The broad notion that the West’s strategic advantage came from the fact that it had clusters of advanced, high-tech production that could easily deal with countries that merely had wide swathes of low-value manufacturing seems to have gone up in smoke. This is becoming evident even in the enormously mismatched contest playing out in the Gulf right now. Secretary of War Pete Hegseth has argued, to the extent that his statements can be said to contain an argument of some sort, that the world’s “two most powerful air forces” have complete air superiority over Iran — but added, almost in the same breath, that they “can’t stop everything” that Tehran fires. The Iranians have perhaps 10,000 Shaheds in storage, according to Israel; they have caused chaos in their entire neighbourhood by just firing off a couple of thousand at best. The tempo of their launches has decreased, but that may be in response to attacks on launch infrastructure — which can be improvised elsewhere, if the Ukraine-Russia conflict is any guide. Most importantly, Tehran could continue to threaten shipping in the Gulf and through the Strait of Hormuz, as well as fossil-fuel extraction infrastructure in Qatar and Saudi Arabia, for months if it chose.
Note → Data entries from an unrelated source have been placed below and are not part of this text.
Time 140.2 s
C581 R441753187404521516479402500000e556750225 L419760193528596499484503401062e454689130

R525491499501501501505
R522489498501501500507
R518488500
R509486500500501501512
For US allies in West Asia, the imbalance is a severe problem: The United Arab Emirates has shot down, according to the Stimson Centre, 92 per cent of what Iran has fired at it, including 165 ballistic missiles and 541 Shaheds. But Abu Dhabi’s requests for replenishment of its depleting supplies of the US munitions it is using have been stonewalled.
And as East Asian nations consider the possibility of another, and far worse, conflict breaking out in the Taiwan Strait, they will be even more worried. In Japan, Mitsubishi makes Patriots, having gained a licence to do so from Lockheed Martin. They make only about 30 a year. It’s hard to increase production, as some crucial inputs come from the US, and appear to be drying up.
We are not so distant, it appears, from a world in which wars are won by countries that can absorb initial damage from a higher-tech enemy while preserving enough of a low-tech military-industrial base. The way the Soviet Union beat Nazi Germany in the Second World War remains the benchmark.